Большая барыня - страница 12



– Кажись, жив, – отвечал тот, – да прижала больно скотина, дохнуть не могу.

– А жив, так ладно, – воскликнул радостно барин, вскочив на ноги, усердно принялся тащить с Тимофея давившую его коренную, рвать на ней сбрую и растягивать зубами те узлы, которых руками одолеть не мог. Углубленный в занятие свое, штаб-ротмистр не замечал происходившего вокруг него; он даже не подозревал, что глубоким оврагом, в который неслась померанцевая коляска, отделялся городской вал от того места, где ценою жизни своей готов был Петр Авдеевич искупить жизнь людей, ему совершенно незнакомых, наконец Петр Авдеевич не подозревал и того, что свидетельницею его самоотвержения была целая ярмарка и что тысячи людей окружали его в эту минуту; но штаб-ротмистру было не до них, и, пока Тимошка не оттер себе боков, не почесал головы и с помощью барина не поднялся, кряхтя, на ноги, костюковский помещик не замечал никого и ничего.

Но Тимошка вспомнил о шапке и принялся искать шапки, а штаб-ротмистр повернул голову назад и остолбенел.

Вокруг него толпился народ, а рядом с ним, поддерживаемая каким-то толстым господином в мундирном сюртуке, стояла бледная, но красивая женская фигура с такою улыбкою на устах, что штаб-ротмистр невольно улыбнулся сам и принялся застегивать сюртук, у которого, однако же, не оказалось правого лацкана.

– Ну, батюшка, славное вы дело сделали, сударь, да вознаградит вас бог за такое мужество, – проговорил толстый господин, протягивая руку свою штаб-ротмистру, – позвольте теперь узнать, кому я обязан спасением сестры и племянницы, – прибавил тот же господин, указывая на бледную девушку, говорившую также что-то не совсем понятное.

– Помилуйте, стоит ли? – отвечал Петр Авдеевич, продолжая искать своего лацкана. – Кучер свинья, его дело было заметить, что дышло надломано, ему поддать хорошенько…

– Но ваш поступок так благороден…

– Я случайно съехался с ними и давно постичь не мог, отчего коляска шныряет то вправо, то влево, а вышло на поверку, что дышло действительно переломлено, – поддать бы кучеру не мешало-с, право…

Но тут речь штаб-ротмистра перебита была пронзительным голосом барыни пожилой и тощей, как смоква; она и пространно, и велеречиво выразила благодарность свою, называя Петра Авдеевича благодетелем, благородною душою и дюжиною подобных названий, на которые оглушенный штаб-ротмистр не успевал и не находился отвечать.
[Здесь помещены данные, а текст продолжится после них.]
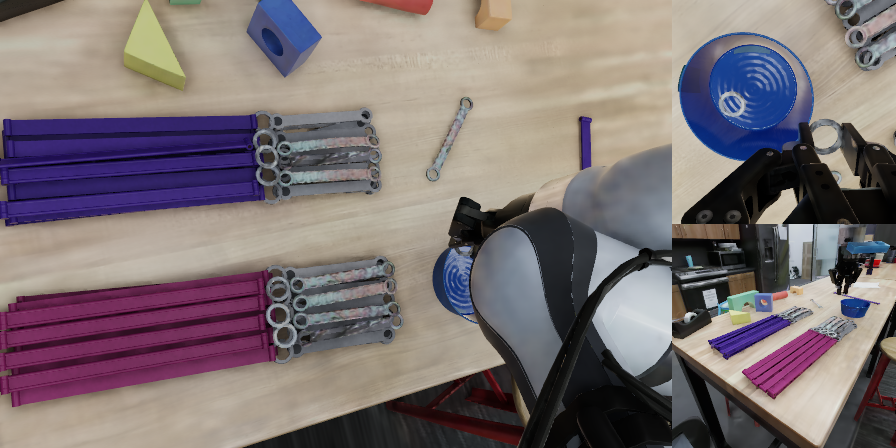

Но толстый господин в свою очередь перебил речь тощей барыни и объяснил Петру Авдеевичу, что тощая барыня была сестра его, а бледная девица племянница, а сам он городничий, а заключилось объяснение приглашением откушать.

Штаб-ротмистр взглянул на свой изорванный сюртук, покрытый пылью, хотел было отговориться, но городничий без церемонии схватил его под руку и только что не потащил насильно по направлению к мосту; за ними последовали: вдова уездного судьи, дочь ее, пристав с шишкою на виске, Андрей Андреевич в синем фраке и, наконец, народ, сбежавшийся с ярмарки.

Забытый всеми Тимошка, отыскав шапку, принялся с помощию барыниного кучера и нескольких зевак распутывать лошадей, ставить их на ноги, которую бить, которую гладить, приговаривая то крупнее словцо, то ласку еще крупнее крупного словца, – и по прошествии двух-трех часов, померанцевый лекипаж и скромная штаб-ротмистрская тележка чинно въехали в шлагбаум уездного города, в котором весть о чудном спасении вдовы и ее дочери разнеслась со всеми бывалыми и небывалыми подробностями. Остается прибавить, что Тимошка, неизвестно с какою целью, но пользуясь, вероятно, благоприятными для него обстоятельствами, поручил тележку свою кучеру вдовы уездного судьи, а сам торжественно воссел на козлы померанцевой коляски.